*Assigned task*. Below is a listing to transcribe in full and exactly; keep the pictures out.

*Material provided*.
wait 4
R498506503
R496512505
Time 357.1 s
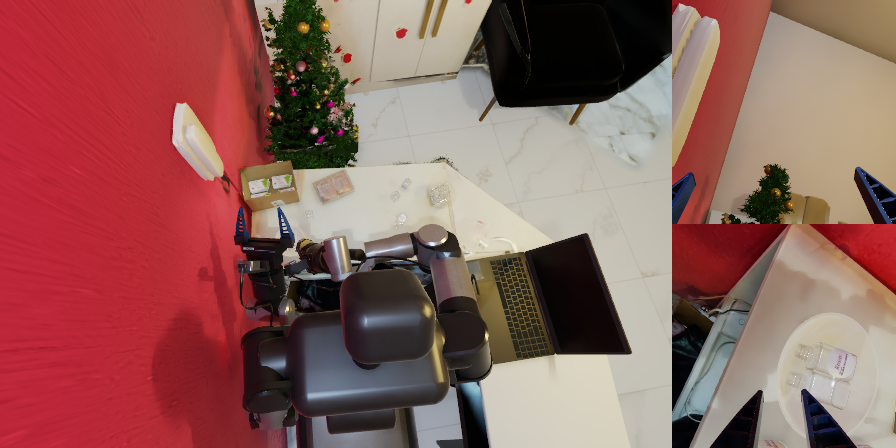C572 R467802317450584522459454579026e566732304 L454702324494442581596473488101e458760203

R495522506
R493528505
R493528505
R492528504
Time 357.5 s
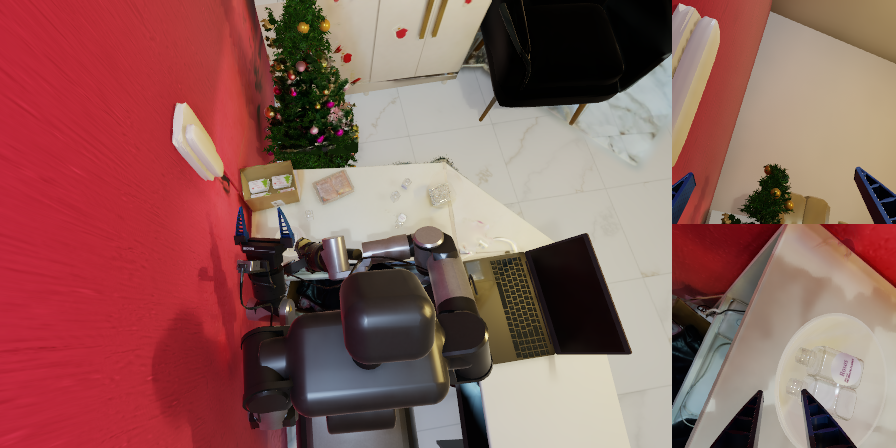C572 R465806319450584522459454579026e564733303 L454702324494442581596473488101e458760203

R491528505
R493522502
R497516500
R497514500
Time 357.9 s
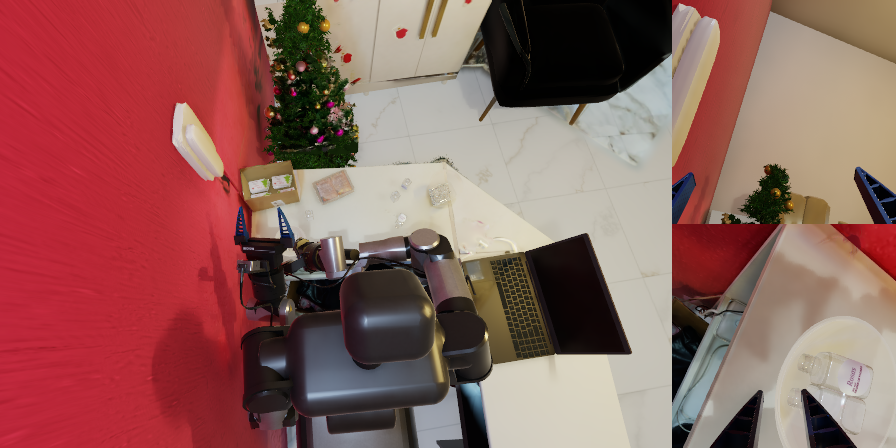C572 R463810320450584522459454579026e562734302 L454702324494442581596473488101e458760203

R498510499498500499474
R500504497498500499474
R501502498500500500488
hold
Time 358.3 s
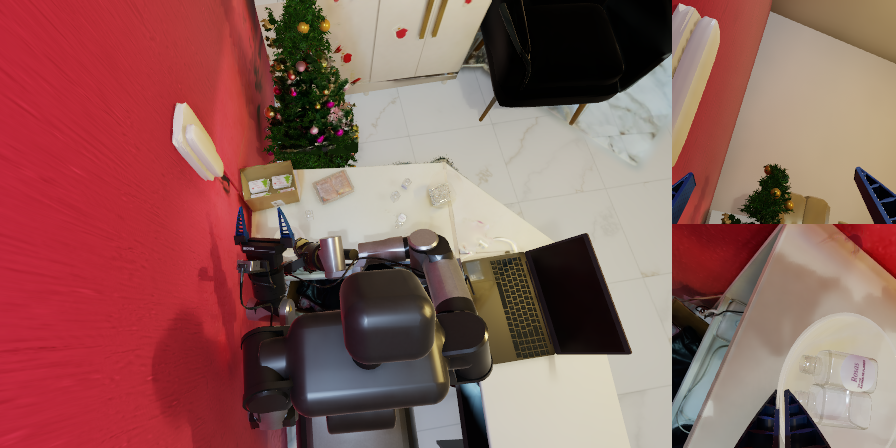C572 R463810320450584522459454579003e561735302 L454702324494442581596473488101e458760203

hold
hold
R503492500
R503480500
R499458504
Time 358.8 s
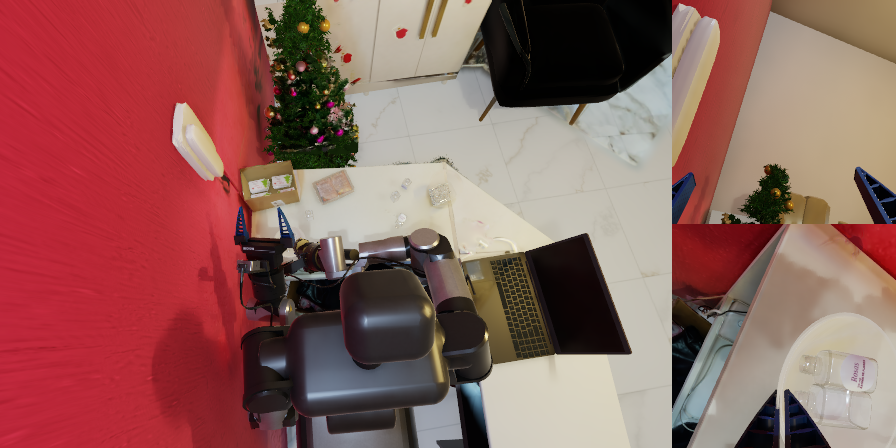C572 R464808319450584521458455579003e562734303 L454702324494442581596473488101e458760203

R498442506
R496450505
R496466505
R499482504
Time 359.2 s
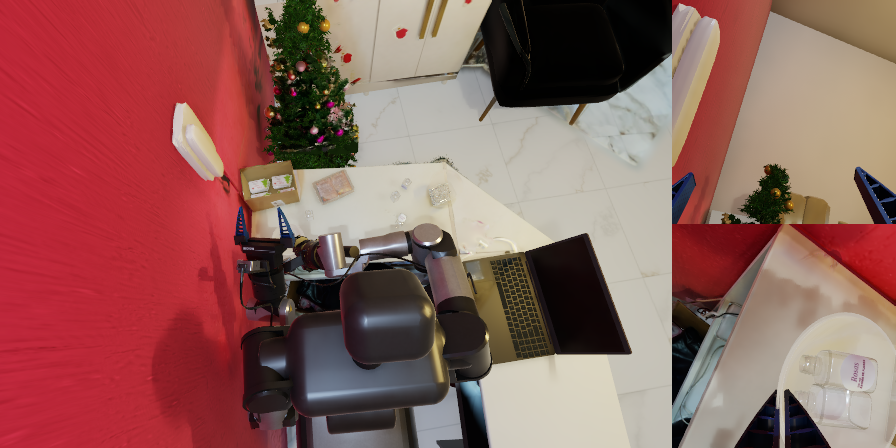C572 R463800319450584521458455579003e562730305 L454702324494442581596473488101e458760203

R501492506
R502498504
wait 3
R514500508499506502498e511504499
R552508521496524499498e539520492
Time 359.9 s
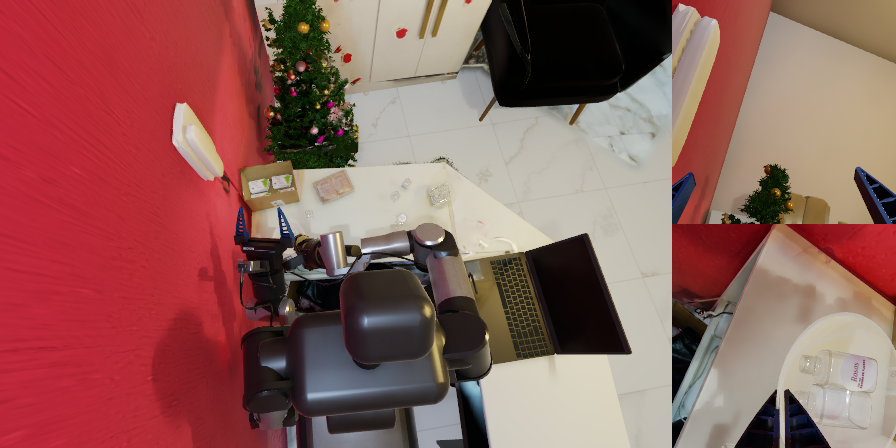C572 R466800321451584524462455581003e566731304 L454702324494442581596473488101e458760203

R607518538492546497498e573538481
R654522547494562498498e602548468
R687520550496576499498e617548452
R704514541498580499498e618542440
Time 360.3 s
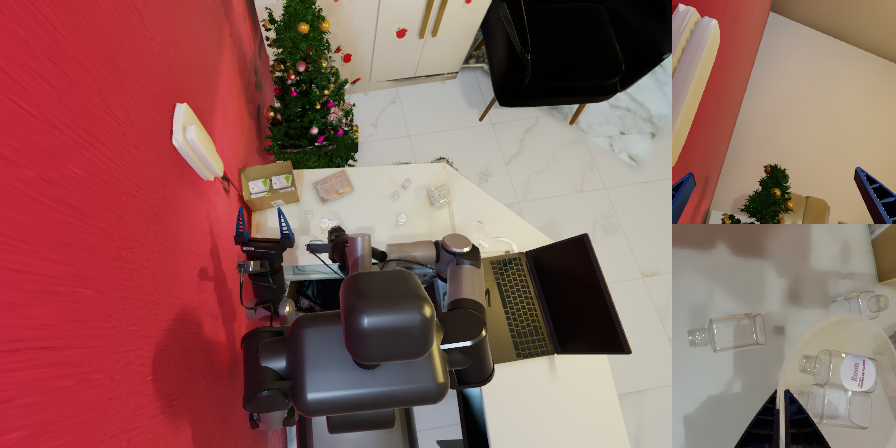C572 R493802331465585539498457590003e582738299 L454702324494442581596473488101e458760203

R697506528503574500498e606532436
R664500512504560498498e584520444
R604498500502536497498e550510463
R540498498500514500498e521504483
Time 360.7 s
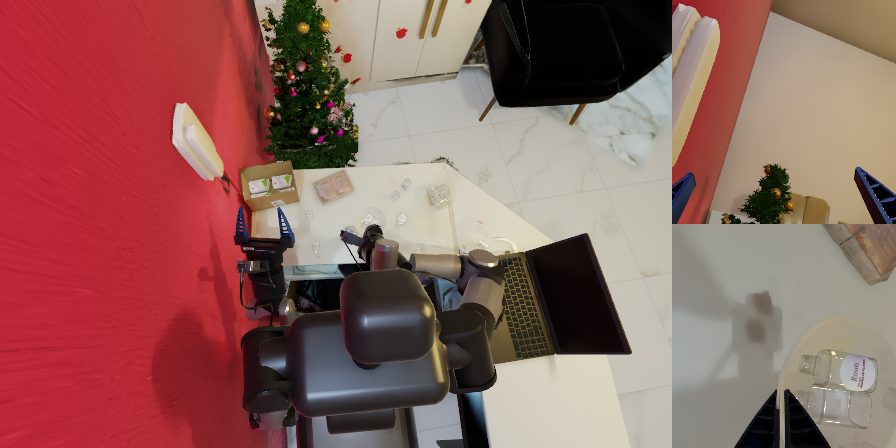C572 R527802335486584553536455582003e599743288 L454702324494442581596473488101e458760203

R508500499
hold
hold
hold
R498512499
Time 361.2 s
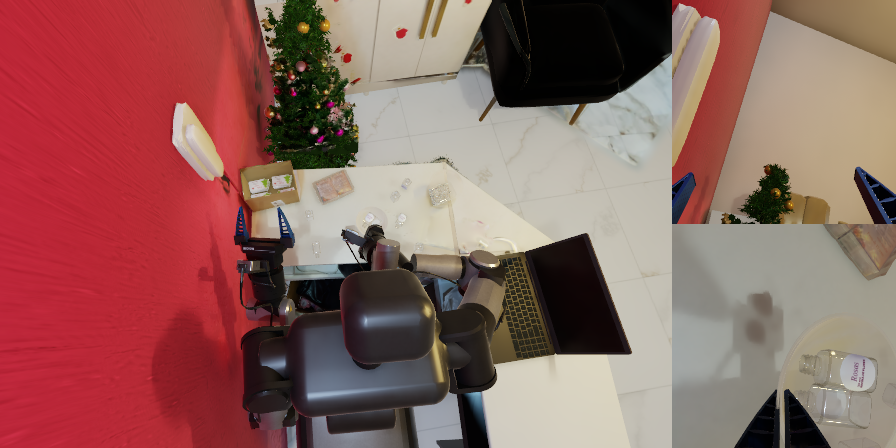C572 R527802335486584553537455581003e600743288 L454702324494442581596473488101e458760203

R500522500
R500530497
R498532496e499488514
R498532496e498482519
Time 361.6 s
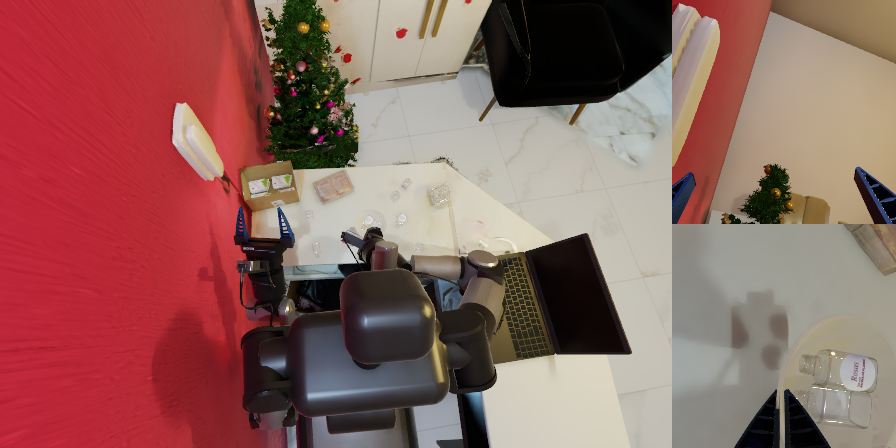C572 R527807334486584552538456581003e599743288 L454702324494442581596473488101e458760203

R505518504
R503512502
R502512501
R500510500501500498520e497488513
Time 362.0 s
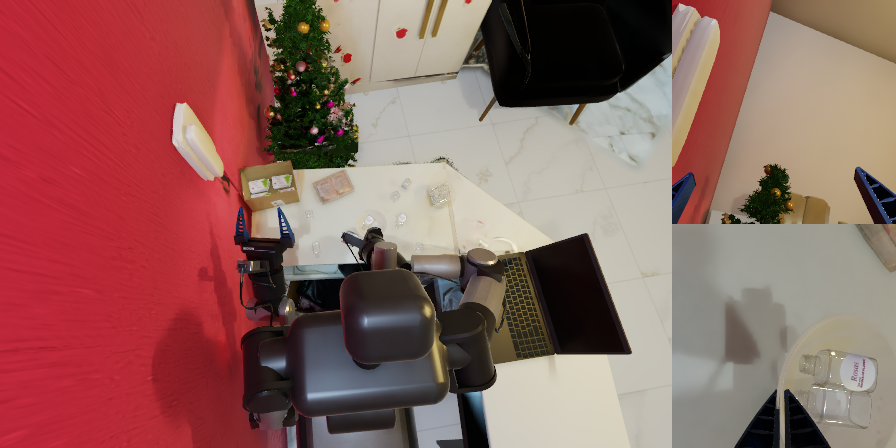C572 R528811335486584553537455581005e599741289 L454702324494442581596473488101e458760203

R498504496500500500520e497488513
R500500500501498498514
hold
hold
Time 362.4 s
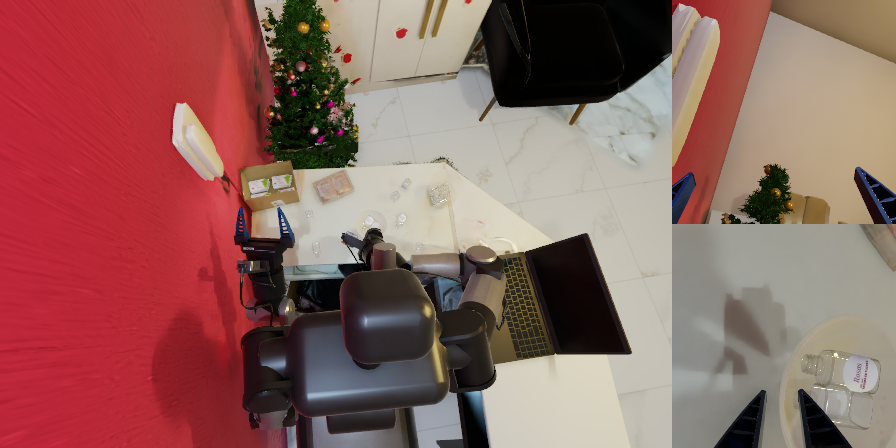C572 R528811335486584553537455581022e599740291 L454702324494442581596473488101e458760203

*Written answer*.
wait 4
R498506503
R496512505
Time 357.1 s
C572 R467802317450584522459454579026e566732304 L454702324494442581596473488101e458760203

R495522506
R493528505
R493528505
R492528504
Time 357.5 s
C572 R465806319450584522459454579026e564733303 L454702324494442581596473488101e458760203

R491528505
R493522502
R497516500
R497514500
Time 357.9 s
C572 R463810320450584522459454579026e562734302 L454702324494442581596473488101e458760203

R498510499498500499474
R500504497498500499474
R501502498500500500488
hold
Time 358.3 s
C572 R463810320450584522459454579003e561735302 L454702324494442581596473488101e458760203

hold
hold
R503492500
R503480500
R499458504
Time 358.8 s
C572 R464808319450584521458455579003e562734303 L454702324494442581596473488101e458760203

R498442506
R496450505
R496466505
R499482504
Time 359.2 s
C572 R463800319450584521458455579003e562730305 L454702324494442581596473488101e458760203

R501492506
R502498504
wait 3
R514500508499506502498e511504499
R552508521496524499498e539520492
Time 359.9 s
C572 R466800321451584524462455581003e566731304 L454702324494442581596473488101e458760203

R607518538492546497498e573538481
R654522547494562498498e602548468
R687520550496576499498e617548452
R704514541498580499498e618542440
Time 360.3 s
C572 R493802331465585539498457590003e582738299 L454702324494442581596473488101e458760203

R697506528503574500498e606532436
R664500512504560498498e584520444
R604498500502536497498e550510463
R540498498500514500498e521504483
Time 360.7 s
C572 R527802335486584553536455582003e599743288 L454702324494442581596473488101e458760203

R508500499
hold
hold
hold
R498512499
Time 361.2 s
C572 R527802335486584553537455581003e600743288 L454702324494442581596473488101e458760203

R500522500
R500530497
R498532496e499488514
R498532496e498482519
Time 361.6 s
C572 R527807334486584552538456581003e599743288 L454702324494442581596473488101e458760203

R505518504
R503512502
R502512501
R500510500501500498520e497488513
Time 362.0 s
C572 R528811335486584553537455581005e599741289 L454702324494442581596473488101e458760203

R498504496500500500520e497488513
R500500500501498498514
hold
hold
Time 362.4 s
C572 R528811335486584553537455581022e599740291 L454702324494442581596473488101e458760203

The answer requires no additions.